Concern over the present state of the world-its tensions and disparities--fosters in many people the uneasy combination of two sensations: urgency and powerlessness. We feel that something must be done before it is too late, but we have little idea of what we as individuals, or as families, or as groups of friends, can possibly do to stem the tide.
This book explores the choices we have. It considers the options for civil society, and for the individual within today's political culture. It offers a strong critique of the prevailing model of modernity in developed countries, a model which is being exported and imposed on the rest of the world.

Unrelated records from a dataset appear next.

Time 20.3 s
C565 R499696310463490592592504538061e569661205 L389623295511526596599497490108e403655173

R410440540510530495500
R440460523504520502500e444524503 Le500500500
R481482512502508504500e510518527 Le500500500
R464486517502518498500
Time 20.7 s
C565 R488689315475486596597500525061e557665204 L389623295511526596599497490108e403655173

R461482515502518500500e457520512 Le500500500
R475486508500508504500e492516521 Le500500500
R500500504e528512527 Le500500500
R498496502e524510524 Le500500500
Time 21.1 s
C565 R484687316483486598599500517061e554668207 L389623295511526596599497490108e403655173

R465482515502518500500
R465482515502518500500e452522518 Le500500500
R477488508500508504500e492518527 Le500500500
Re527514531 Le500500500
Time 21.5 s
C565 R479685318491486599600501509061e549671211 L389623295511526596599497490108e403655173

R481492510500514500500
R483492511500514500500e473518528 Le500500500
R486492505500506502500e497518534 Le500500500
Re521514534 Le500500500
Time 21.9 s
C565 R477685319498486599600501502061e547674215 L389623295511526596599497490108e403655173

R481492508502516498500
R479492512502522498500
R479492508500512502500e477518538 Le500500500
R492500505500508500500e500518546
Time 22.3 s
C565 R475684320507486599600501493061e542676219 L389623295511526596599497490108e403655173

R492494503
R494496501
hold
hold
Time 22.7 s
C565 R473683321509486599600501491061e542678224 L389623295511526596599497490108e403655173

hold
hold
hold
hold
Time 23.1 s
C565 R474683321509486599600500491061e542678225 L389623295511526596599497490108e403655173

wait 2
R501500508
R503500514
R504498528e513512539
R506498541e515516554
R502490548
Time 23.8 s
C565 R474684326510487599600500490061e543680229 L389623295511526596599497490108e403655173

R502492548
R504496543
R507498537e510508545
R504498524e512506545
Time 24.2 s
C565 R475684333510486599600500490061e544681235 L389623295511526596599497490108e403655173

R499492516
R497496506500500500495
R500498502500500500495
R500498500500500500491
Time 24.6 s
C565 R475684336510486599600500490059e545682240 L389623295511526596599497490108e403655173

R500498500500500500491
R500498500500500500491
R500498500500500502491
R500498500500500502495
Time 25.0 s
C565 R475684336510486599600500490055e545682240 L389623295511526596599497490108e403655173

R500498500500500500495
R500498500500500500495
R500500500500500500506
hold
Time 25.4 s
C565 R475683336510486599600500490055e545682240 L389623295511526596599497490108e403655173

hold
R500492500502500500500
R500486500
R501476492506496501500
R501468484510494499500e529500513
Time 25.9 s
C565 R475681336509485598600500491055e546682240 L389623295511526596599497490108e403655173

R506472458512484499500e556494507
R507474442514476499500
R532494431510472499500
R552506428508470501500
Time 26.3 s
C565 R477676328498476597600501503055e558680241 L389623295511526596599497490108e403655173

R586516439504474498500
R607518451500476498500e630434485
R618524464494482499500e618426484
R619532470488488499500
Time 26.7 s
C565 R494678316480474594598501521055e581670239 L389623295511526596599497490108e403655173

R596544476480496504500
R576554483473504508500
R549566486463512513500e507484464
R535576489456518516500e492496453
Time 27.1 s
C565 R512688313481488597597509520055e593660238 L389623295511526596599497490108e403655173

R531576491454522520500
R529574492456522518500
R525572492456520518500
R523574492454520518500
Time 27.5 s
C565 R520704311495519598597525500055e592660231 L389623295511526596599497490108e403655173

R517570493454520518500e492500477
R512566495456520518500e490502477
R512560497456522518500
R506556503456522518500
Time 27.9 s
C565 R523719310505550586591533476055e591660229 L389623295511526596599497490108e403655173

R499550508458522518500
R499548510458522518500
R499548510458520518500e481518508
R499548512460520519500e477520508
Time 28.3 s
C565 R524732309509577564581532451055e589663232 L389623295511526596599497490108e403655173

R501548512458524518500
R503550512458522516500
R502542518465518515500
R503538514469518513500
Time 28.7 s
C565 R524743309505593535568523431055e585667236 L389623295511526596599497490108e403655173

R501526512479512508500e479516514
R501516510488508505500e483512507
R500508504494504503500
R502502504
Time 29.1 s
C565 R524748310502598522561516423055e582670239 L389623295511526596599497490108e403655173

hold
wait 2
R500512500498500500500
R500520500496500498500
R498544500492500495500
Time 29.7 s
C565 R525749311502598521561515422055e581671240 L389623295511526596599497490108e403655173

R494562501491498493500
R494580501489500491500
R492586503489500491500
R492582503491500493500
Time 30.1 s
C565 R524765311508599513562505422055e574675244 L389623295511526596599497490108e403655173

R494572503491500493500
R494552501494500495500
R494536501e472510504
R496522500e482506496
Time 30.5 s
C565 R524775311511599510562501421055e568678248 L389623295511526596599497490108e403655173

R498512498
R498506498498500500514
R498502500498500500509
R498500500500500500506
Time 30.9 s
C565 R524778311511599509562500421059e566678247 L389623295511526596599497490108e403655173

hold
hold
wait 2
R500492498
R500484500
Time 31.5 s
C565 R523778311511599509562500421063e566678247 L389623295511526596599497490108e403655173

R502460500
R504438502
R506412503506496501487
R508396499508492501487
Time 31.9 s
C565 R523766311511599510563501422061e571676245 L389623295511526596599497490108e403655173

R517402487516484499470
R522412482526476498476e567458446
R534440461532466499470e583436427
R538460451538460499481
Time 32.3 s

The solution lies in our own hands. We need to rethink the choices we make on a day-to-day basis: the ways we use our time, the family lives we live, the sorts of goods and services we consume, the quality of democracy we are able to exercise. The individual, the local, and the global are inextricably intertwined, in positive as well as in negative ways. Passivity and indifference at the individual level contribute greatly to collective dismay at the condition of the world.
Paul Ginsborg taught at Cambridge before becoming professor of contemporary European history at the University of Florence. He has become vigorously involved in Italian civic affairs, especially in reaction to Silvio Berlusconi, and his critical biography of Berlusconi reached the top of the Italian non-fiction bestseller charts. He is also the author of A History of Contemporary Italy and Italy and Its Discontents.